Yeah. Exactly right. Anyways, I'm going on too long. I apologize. No, you're right. Are you kidding? You have slid
right into my wheelhouse. My sister's a gigantic fan of yours, by the way.
My sister, Valerie. She's smarter than I am. She's better looking, but she's been on my handlebars
and my bike since she's been three years old. She's my best friend in the world,
but she's a big fan of yours. Well, I got to tell you,
I am a big believer. One of the tenets of my work around Dare to Lead is who you are is how you lead.
And we can lead from heart or we can lead from hurt. And when we lead from heart and believe,
I think, that our job is to serve people, not be served by people,
I think it makes a difference.
I think it makes a gigantic...
Look, I always say some version of that, and my colleagues, anybody listening to this,
they've heard me say it a hundred times.
The people I trust the most in public life who have an idea is an idea that is generated
into their gut, goes to their heart,
and they have the intellectual capacity to articulate it.
They're the people.
The people intellectually arrive at it without the feeling,
but intellectually know this is the right thing to do.
They're good people,
but they're the ones that crack when pressure breaks,
when pressure really builds.
But the people who it starts in their gut,
they're the people that you can count on.
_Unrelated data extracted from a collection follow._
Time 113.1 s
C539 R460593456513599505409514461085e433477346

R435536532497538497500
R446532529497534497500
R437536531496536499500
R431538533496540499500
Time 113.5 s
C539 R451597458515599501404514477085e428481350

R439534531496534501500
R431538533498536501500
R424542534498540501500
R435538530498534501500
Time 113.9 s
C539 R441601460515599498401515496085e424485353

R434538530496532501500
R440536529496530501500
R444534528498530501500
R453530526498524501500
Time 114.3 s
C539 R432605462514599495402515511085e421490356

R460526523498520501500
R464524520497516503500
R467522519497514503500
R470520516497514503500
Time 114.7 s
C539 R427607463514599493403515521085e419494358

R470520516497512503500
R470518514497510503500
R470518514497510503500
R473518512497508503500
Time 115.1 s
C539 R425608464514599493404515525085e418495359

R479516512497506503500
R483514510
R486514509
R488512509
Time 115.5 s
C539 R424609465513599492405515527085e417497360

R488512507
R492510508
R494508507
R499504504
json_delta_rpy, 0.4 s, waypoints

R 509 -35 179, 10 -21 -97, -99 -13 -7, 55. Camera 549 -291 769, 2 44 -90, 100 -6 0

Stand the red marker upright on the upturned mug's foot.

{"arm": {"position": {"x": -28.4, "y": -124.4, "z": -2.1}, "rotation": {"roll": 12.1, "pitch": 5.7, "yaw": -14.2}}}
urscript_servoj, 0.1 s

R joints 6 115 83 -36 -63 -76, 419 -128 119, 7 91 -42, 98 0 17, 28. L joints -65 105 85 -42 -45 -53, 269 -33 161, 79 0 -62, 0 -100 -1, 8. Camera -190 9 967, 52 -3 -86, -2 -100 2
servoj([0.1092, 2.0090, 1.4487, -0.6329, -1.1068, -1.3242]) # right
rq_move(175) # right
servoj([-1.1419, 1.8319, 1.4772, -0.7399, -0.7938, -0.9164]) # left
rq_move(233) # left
And look, the coin of the realm still, no matter how bad the politics has gotten in public life and putting the coalitions together, is still your word, keeping your word.
My staff used to say when I talk so-and-so into voting for this particular item on the floor of the Senate and I tell them, I need your vote on this. This is what it will do. And, but by the way, you should know that if you vote for it, you're
going to get clobbered by this element of your party. I said, why'd you tell him that?
Why'd you tell him that? I told him that because he knows I'm going to be completely,
thoroughly honest with him. I'm never going to mislead him. And I think it matters.
Oh God. I was just going to say that. I think that matters. So this is a good segue. I want
to talk to you about the pandemic, about COVID. We are so tired and weary, and we're heading into
flu season. And for some reason, that's absolutely mind-boggling to me. We have politicized science and almost demonized it.
Tell me what your vision and plan is for moving us through this.
You're dead right about the demonization of science.
I usually, in my speeches these days when I'm out, is saying what I choose.
And I choose science over fiction. If you take a look
at it, the people who are choosing to ignore the science tend to be people who believe they have the impacts of the downside of what happens by not pushing the scientific side.
For example, one of the things that's changing is no matter how much money you have, you
can't build a wall high enough around your estate to keep it from you being affected
by climate change.
Just can't do it.
That's right. No matter how you can, in
fact, attempt to isolate yourself from disease with a little more efficiency, but not very much.
You can't avoid what's happening. And people continue to think that they can. I mean,
one of the things that I think that changed around, I don't know, I'd say the early 2000s was that we went into this whole
notion of devolution of government. And the devolution of government was all about not
wanting to pay taxes, thinking you could do it, you had the wherewithal to take care of yourself.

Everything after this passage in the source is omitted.